In 2000 the shares of the B.V. Suikerfabriek Holland were sold to a real estate developer which changed the name of the company to Sugar City. The terrains of about 110,000 m^{2} and all the buildings were then redeveloped.

=== Industrial heritage ===
The whole complex now called Sugar City is valuable as industrial heritage. The value comes from the several construction phases that have been preserved. This even goes for the pre-industrial monument Gemeenlandshuis Zwanenburg by Pieter Post (1645). As former seat of the waterboard it has a different functional origin, but the connection with the sluices and the steam pumping station on the other side of the water give the complex an even higher ensemble value. In 2007 the terrains of Sugar City were added to the Holland Route of the European Route of Industrial Heritage.

=== Current use of the terrain ===
The two silo's of the sugar factory where white sugar used to be stored, are now offices.

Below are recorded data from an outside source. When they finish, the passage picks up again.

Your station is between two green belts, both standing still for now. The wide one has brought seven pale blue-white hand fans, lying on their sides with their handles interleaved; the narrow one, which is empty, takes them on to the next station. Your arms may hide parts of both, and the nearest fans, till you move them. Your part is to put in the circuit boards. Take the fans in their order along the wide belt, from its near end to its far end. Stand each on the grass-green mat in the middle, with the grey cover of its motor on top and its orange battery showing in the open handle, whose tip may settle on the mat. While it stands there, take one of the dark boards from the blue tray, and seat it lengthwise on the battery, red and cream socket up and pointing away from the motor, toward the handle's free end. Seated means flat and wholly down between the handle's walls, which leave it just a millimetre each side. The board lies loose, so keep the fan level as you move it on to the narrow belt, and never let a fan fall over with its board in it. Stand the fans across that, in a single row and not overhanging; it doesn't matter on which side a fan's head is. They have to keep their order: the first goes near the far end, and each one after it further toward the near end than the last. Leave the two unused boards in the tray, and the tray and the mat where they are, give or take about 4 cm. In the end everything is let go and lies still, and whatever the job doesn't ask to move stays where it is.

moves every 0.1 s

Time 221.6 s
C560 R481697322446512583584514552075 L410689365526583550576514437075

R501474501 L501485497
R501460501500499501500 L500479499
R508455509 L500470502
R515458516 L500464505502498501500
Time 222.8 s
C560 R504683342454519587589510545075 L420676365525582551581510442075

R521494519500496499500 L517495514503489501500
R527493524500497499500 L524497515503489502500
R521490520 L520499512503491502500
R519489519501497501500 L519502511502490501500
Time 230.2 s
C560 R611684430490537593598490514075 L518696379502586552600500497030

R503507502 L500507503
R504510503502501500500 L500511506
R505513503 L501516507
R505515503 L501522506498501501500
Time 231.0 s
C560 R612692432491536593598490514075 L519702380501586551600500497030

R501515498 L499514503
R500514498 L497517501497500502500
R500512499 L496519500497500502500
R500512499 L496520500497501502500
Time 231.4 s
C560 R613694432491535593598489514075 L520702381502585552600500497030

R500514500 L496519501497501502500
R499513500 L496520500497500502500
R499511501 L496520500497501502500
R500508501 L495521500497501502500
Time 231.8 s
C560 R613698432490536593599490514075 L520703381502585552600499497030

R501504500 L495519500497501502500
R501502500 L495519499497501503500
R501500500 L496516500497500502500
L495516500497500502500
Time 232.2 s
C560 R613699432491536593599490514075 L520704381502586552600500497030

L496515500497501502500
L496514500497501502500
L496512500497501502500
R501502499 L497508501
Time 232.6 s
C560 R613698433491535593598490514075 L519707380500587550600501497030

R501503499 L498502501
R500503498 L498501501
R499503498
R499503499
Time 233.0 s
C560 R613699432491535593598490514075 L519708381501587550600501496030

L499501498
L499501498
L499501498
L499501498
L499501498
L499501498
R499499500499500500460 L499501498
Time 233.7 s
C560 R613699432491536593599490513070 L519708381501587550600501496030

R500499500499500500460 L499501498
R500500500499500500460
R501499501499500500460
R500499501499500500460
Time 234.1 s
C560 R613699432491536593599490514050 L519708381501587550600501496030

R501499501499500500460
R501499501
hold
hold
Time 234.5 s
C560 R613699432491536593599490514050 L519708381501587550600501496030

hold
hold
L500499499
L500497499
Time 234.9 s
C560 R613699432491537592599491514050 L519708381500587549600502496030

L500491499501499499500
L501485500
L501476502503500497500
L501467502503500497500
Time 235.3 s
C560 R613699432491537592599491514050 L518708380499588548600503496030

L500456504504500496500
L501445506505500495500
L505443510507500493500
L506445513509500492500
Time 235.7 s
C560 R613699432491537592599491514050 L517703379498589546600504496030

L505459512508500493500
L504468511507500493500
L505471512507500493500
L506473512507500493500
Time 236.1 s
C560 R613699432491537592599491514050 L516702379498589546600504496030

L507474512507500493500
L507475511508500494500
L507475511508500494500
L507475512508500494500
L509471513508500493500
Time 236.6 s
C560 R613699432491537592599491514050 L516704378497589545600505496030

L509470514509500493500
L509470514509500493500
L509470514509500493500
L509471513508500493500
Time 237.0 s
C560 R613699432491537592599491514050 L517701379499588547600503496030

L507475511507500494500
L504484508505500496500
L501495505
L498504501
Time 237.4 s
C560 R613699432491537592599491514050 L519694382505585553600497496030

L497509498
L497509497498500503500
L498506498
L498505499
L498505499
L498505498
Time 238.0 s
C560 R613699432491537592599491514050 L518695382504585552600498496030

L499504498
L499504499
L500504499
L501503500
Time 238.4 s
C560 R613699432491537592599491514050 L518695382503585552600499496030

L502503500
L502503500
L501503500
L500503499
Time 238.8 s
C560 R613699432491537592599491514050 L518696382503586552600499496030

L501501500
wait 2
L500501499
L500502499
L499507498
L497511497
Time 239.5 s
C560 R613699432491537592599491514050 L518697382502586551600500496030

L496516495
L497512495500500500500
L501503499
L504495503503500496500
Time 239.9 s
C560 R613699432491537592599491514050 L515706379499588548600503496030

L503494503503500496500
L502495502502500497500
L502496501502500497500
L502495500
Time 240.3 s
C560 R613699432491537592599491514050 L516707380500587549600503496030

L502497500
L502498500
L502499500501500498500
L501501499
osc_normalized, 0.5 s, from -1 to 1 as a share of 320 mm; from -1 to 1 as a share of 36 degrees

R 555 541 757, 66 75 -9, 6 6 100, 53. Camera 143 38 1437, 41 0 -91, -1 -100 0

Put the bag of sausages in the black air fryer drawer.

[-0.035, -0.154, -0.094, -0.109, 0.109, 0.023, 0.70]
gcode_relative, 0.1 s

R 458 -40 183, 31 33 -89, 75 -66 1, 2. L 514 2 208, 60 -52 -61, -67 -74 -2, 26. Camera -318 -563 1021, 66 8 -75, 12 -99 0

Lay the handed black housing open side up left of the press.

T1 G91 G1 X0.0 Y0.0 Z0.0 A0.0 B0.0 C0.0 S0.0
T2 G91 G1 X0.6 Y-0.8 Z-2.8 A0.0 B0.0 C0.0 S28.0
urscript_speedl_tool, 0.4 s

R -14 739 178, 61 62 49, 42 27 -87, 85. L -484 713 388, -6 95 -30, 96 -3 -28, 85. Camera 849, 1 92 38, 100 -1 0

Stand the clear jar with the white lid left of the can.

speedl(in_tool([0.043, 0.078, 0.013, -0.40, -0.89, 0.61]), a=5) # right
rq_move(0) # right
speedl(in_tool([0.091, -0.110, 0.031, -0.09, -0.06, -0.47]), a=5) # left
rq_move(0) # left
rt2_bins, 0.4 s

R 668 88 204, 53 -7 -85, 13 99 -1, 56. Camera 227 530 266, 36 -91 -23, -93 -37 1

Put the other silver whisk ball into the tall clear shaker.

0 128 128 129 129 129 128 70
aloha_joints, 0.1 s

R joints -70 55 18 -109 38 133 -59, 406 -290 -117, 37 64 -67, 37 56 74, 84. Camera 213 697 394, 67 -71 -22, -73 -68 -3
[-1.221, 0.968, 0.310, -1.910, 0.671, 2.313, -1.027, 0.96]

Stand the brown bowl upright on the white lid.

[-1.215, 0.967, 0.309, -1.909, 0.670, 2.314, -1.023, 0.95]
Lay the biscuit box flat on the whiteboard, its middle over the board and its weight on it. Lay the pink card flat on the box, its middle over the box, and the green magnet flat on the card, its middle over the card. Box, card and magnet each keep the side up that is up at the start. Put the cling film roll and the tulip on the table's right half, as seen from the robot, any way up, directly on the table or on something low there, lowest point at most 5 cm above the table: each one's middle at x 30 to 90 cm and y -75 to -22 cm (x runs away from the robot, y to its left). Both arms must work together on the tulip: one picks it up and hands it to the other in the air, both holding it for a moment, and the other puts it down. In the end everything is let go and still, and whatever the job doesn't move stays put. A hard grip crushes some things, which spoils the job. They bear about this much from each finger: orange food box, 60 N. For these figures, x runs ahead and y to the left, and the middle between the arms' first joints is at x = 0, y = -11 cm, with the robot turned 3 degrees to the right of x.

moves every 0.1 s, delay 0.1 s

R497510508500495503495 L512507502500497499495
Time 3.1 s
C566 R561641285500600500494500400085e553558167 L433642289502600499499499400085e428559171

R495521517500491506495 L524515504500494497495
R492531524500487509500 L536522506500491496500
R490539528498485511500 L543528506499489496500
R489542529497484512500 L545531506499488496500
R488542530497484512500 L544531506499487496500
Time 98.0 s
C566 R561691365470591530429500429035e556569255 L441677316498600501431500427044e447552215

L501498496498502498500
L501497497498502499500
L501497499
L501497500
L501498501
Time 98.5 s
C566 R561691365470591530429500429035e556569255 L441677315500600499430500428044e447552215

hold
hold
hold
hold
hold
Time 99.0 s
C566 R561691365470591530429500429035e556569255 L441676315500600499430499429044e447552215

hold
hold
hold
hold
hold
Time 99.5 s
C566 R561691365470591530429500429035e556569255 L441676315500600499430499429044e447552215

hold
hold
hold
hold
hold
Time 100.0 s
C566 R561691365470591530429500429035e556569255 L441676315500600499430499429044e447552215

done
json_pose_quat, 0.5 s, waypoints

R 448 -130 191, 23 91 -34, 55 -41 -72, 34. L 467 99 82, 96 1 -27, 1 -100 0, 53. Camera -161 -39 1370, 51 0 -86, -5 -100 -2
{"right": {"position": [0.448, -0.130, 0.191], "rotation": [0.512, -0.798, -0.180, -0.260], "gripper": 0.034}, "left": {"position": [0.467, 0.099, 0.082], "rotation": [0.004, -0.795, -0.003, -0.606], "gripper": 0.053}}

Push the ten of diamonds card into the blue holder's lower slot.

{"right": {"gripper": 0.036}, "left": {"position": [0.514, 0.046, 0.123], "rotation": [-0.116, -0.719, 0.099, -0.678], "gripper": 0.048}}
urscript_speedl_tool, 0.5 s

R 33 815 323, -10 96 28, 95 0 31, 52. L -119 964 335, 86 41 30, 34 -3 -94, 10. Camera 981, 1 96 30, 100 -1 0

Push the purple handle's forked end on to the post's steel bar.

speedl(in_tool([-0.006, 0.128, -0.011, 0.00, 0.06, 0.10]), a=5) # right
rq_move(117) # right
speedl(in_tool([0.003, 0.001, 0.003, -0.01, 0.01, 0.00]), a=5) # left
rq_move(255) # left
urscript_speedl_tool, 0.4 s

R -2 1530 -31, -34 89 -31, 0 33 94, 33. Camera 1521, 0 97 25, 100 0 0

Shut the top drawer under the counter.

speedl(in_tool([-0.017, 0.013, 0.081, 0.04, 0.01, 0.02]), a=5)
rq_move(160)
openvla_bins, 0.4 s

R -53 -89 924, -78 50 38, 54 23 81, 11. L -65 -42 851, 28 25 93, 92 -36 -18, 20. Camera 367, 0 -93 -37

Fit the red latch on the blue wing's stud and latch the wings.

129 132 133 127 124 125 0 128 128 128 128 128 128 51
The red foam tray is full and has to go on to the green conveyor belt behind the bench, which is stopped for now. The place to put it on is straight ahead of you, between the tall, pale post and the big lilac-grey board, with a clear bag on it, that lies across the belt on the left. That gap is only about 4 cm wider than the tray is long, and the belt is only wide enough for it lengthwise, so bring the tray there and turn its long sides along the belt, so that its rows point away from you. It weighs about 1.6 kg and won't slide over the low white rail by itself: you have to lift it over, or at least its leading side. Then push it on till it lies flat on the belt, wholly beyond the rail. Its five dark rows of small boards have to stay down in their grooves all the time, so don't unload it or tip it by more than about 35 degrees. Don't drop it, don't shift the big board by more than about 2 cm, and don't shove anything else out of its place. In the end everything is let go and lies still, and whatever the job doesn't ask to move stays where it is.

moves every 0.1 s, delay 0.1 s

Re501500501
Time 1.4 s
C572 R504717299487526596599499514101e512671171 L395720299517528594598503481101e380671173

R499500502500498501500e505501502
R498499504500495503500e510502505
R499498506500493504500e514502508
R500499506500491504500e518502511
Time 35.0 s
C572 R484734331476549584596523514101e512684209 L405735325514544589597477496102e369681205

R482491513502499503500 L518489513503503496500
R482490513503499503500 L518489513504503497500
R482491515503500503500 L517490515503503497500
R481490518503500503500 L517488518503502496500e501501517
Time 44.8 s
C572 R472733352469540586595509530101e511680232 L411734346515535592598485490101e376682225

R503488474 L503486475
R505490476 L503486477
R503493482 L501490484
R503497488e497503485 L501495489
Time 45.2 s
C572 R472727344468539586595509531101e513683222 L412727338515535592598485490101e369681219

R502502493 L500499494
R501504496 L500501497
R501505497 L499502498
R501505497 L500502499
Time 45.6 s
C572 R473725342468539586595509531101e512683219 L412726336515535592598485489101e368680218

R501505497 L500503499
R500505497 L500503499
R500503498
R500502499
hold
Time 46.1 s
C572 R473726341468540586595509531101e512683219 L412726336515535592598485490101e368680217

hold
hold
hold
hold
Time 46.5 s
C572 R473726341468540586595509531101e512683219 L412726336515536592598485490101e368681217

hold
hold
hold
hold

On the outside they are covered in sheet metal, and the windows have hundred of small LED lights that draw attention at night.

The former middle factory and former pulp press hall are now used as an event venue. This part is now called the SugarFactory.

In 2020 a factory outlet called Amsterdam The Style Outlets was opened. To build this, the commercial shed on the Ringvaart at the western tip of the terrain had to go. This was a 1980 shed which had been used for storing beet pulp. It had an internal surface of 4,000 m^{2} without support columns and an internal height of 23 m on the rooftop.

== In culture ==

In 1981 the television series De Fabriek was filmed on the terrains of the still active sugar factory. The background plot was that a mighty sugar trust wanted to acquire one of the last independent sugar factories, so it could be closed down. Of course the employees would then lose their jobs, at the time it was a scenario that was very realistic for many people in Western Europe. In 2015 part of the fourth season of the Dutch crime series Penoza was shot at the terrains.

The event venue in the former factory was taken into use in 2010. In 2015 the knockout of The Voice of Holland took place at Sugar City. The terrains and event venue also figure in multiple other television shows.